This is well-defined (independent of the representation), symmetric, and positive semi-definite by assumption on \( K \). To see it is positive definite: if \( \|f\|^2 = \langle f, f\rangle = 0 \) for \( f = \sum_i c_i K(x_i,\cdot) \), then the reproducing property gives \( f(x) = \langle f, K(x,\cdot)\rangle = 0 \) for all \( x \), so \( f \equiv 0 \). Hence \( \langle \cdot, \cdot\rangle \) is an inner product on \( \mathcal{H}_0 \).

Define \( H_K \) to be the completion of \( \mathcal{H}_0 \) with respect to this inner product. The evaluations \( f \mapsto f(x) = \langle f, K(x,\cdot)\rangle \) are bounded on \( \mathcal{H}_0 \) (since \( |f(x)| \leq \|f\|\|K(x,\cdot)\| = \|f\|\sqrt{K(x,x)} \)) and extend to bounded functionals on \( H_K \). The completion \( H_K \) inherits the reproducing property, and uniqueness follows as in Part 1. \( \square \)

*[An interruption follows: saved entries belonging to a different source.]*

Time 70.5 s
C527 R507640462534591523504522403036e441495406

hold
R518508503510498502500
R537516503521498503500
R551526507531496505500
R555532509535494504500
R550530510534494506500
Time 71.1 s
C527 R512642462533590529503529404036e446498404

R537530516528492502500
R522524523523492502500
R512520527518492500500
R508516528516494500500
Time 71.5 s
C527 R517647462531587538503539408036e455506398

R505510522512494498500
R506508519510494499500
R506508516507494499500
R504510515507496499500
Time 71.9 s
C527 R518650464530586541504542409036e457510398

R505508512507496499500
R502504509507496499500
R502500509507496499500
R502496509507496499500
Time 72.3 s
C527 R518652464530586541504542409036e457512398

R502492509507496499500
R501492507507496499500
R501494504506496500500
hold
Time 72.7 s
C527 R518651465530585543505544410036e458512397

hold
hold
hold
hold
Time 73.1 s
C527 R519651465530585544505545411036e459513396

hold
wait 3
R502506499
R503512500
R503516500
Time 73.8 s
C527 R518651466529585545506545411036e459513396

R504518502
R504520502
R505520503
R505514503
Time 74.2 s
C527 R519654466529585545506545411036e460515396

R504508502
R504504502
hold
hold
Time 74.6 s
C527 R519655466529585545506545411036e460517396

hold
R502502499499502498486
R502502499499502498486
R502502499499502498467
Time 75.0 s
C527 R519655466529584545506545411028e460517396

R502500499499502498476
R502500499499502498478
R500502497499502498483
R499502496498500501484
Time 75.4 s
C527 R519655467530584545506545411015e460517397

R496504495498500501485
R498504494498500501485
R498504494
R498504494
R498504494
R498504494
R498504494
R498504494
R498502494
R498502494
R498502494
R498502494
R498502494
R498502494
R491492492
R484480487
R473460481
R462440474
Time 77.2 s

Section 6.3: Mercer’s Theorem

When \( \mathcal{X} \) is a compact metric space and \( K \) is a continuous positive semi-definite kernel, Mercer’s theorem gives an explicit spectral expansion of \( K \).

Theorem (Mercer). Let 𝒳 be a compact metric space with Borel measure μ, and let K : 𝒳 × 𝒳 &to; ℛ be continuous and positive semi-definite. Define the integral operator T_K : L²(𝒳, μ) &to; L²(𝒳, μ) by \[ (T_K f)(x) = \int_{\mathcal{X}} K(x,y)f(y) \, d\mu(y). \]

Then T_K is a compact positive self-adjoint operator, with eigenvalues μ₁ ≥ μ₂ ≥ &cdots; ≥ 0 (counting multiplicity) and corresponding L²-orthonormal eigenfunctions (φ_n). The kernel admits the absolutely and uniformly convergent expansion

\[ K(x,y) = \sum_{n=1}^\infty \mu_n \phi_n(x)\phi_n(y). \]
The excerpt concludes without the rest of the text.